At the start of each trial, an auditory precue was presented 1000 ms before the first target. It was either a valid cue, indicating which target (T1: 1300 Hz or T2: 250 Hz) to attend to, or an uninformative, neutral auditory precue (T1 and T2) with the two tones together. Two targets were presented serially for 30 ms at the same target location, separated by a stimulus onset asynchrony of 250 ms. A response-cue, 500 ms after the last stimulus presentation, informed the observer of which target orientation to report. For valid trials, the response-cue indicated the same target that the precue signaled, and on neutral trials, the response-cue indicated either T1 (high tone: 1300 Hz) or T2 (low tone: 250 Hz), with equal probability. Observers reported the tilt of the response-cued target with a key press (1: counter-clockwise, 2: clockwise). In neutral trials, the temporal precue indicated that the target was equally likely to be in the first or second interval and the response-cue indicated the interval containing the target whose orientation the participant had to report. To reduce speed-accuracy tradeoffs, observers were asked not to respond until the go-cue (1500 ms after response-cue offset) would be displayed, in which the fixation cross changed from white to gray. The response time period itself was unlimited. At the end of each trial, after each response, observers received feedback: a green plus sign for correct and red minus sign for incorrect responses. Block-level feedback was also provided, with percent correct for that block, to inform participants of their overall performance. Additionally, block-level performance was informative to the experimenter to confirm that the tiltrated threshold (and adjusted threshold, thereafter) would yield ∼75% performance.

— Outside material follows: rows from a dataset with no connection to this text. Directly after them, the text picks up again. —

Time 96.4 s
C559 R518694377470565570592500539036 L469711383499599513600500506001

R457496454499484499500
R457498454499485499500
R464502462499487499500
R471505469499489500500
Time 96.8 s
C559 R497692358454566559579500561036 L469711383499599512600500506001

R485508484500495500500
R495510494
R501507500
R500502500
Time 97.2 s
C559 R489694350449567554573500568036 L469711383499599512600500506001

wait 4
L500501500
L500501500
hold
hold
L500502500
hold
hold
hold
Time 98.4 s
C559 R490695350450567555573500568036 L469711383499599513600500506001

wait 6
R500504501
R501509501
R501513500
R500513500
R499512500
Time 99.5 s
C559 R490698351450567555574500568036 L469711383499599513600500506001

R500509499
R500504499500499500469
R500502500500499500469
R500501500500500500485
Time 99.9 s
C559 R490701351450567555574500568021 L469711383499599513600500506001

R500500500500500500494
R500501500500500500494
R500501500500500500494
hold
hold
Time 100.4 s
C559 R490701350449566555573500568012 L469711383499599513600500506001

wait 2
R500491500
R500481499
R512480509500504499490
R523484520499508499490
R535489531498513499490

To accurately compare attentional effects among visual field locations, discriminability was matched across the three tested locations for each observer. Before each experimental session, an adaptive staircase (three-up/one-down thresholding staircase) procedure was used to titrate discrimination accuracy to 75% on neutral trials, independently per target (T1 and T2) and location (fovea, RHM, or UVM) resulting in six thresholds (80 trials per threshold). Each session began with the titrated threshold, and the threshold was adjusted per block as needed to ensure the same accuracy across the experiment. To familiarize observers with the task and target timing, each observer performed two training sessions of one hour at an experimentally irrelevant location (lower right quadrant) on neutral trials.